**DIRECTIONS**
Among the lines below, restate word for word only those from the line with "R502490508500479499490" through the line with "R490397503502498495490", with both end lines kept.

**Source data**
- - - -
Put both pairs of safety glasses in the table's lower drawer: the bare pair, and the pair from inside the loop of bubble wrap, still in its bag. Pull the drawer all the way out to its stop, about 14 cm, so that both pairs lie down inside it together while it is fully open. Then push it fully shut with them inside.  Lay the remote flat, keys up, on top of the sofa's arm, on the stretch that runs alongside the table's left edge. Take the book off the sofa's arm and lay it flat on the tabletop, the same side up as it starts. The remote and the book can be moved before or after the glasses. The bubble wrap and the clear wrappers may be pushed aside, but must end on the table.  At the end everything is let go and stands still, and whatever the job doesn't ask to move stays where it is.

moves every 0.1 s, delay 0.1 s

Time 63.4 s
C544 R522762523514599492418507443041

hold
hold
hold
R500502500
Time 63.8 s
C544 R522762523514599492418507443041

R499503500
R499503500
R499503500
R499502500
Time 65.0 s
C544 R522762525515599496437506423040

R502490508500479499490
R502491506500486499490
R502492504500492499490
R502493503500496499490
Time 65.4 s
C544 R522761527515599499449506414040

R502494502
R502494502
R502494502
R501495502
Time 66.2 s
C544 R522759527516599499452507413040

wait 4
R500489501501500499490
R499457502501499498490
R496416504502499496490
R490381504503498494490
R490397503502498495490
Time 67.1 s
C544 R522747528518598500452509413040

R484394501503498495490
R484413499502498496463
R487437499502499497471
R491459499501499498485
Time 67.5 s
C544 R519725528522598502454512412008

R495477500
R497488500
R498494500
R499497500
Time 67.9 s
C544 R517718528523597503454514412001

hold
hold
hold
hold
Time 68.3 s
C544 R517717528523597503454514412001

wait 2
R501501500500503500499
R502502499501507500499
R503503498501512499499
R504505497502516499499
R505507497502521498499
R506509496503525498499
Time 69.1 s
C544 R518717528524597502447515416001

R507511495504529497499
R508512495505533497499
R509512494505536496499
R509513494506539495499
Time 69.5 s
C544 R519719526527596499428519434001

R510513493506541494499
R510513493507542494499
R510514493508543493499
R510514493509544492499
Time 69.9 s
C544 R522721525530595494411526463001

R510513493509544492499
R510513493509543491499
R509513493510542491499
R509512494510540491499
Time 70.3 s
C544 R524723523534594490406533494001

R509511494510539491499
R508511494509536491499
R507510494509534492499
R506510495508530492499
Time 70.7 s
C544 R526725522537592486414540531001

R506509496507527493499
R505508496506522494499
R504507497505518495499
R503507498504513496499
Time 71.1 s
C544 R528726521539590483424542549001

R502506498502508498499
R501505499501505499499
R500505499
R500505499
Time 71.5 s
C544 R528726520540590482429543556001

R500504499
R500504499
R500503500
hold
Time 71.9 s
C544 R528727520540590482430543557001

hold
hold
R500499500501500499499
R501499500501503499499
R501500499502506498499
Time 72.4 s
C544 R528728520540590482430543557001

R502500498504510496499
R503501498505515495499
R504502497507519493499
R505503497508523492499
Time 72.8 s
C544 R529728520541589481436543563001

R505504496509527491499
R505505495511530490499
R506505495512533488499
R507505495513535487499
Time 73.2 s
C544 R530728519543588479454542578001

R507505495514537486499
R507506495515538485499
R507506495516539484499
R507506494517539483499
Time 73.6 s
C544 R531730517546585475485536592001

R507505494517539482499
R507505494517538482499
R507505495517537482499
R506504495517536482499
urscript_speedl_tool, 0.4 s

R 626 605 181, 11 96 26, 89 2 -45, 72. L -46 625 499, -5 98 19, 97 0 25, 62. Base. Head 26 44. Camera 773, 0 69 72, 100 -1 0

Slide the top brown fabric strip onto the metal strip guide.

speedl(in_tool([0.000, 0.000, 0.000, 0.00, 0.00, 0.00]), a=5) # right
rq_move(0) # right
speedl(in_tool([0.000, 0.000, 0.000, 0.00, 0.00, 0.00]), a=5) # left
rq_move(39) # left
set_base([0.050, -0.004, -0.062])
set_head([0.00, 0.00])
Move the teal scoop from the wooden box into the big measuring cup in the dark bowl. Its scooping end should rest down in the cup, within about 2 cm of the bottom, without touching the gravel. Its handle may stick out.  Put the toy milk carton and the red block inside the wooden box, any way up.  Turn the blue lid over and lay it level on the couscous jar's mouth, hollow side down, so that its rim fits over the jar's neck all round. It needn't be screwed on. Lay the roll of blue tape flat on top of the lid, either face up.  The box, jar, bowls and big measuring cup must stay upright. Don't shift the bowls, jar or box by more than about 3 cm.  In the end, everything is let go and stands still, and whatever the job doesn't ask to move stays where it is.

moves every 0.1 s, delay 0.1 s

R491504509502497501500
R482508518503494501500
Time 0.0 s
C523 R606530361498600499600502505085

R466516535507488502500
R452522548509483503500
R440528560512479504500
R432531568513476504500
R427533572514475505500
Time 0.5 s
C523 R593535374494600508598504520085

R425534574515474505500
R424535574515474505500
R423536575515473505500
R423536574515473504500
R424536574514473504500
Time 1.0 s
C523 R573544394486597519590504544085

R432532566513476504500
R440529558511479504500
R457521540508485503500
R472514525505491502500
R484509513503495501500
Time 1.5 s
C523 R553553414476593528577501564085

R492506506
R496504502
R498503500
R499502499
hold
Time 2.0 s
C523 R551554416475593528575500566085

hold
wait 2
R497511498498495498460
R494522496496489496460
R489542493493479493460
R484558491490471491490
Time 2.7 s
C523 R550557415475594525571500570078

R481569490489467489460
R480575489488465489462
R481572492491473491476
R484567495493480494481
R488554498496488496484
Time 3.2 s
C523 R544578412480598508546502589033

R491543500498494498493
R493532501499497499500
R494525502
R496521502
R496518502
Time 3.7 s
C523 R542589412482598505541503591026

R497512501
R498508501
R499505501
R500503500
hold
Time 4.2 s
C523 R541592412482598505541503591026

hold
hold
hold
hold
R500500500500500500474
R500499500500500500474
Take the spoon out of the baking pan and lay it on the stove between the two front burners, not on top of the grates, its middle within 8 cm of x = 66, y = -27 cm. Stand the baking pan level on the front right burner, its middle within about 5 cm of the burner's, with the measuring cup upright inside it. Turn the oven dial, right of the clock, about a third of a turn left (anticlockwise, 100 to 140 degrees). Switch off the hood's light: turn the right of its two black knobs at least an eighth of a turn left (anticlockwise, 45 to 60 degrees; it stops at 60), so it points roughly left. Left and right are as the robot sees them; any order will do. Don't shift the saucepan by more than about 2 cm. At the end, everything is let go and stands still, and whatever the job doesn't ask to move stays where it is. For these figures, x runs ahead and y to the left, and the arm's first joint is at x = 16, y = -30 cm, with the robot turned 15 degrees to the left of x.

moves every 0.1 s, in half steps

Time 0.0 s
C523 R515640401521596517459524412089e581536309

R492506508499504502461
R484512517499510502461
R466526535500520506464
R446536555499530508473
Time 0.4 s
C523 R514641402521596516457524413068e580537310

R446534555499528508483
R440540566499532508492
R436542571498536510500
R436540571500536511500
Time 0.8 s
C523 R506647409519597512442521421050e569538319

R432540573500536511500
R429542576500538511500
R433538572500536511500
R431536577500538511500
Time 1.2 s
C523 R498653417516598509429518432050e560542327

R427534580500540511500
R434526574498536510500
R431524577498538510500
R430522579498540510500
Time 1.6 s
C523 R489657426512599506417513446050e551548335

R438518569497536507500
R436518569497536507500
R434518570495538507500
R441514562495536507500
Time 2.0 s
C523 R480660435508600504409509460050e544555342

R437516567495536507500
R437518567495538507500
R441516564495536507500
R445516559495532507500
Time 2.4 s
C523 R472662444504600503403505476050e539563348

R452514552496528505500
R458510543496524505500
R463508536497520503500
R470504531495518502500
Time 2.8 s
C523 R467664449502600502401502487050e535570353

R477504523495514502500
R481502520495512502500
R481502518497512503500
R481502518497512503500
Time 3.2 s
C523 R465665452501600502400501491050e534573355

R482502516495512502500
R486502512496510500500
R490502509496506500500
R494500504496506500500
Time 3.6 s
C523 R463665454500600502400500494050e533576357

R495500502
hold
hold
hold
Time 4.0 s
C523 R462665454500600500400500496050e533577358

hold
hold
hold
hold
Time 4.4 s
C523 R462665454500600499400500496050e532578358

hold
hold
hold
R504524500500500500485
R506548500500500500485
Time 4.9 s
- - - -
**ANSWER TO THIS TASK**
R502490508500479499490
R502491506500486499490
R502492504500492499490
R502493503500496499490
Time 65.4 s
C544 R522761527515599499449506414040

R502494502
R502494502
R502494502
R501495502
Time 66.2 s
C544 R522759527516599499452507413040

wait 4
R500489501501500499490
R499457502501499498490
R496416504502499496490
R490381504503498494490
R490397503502498495490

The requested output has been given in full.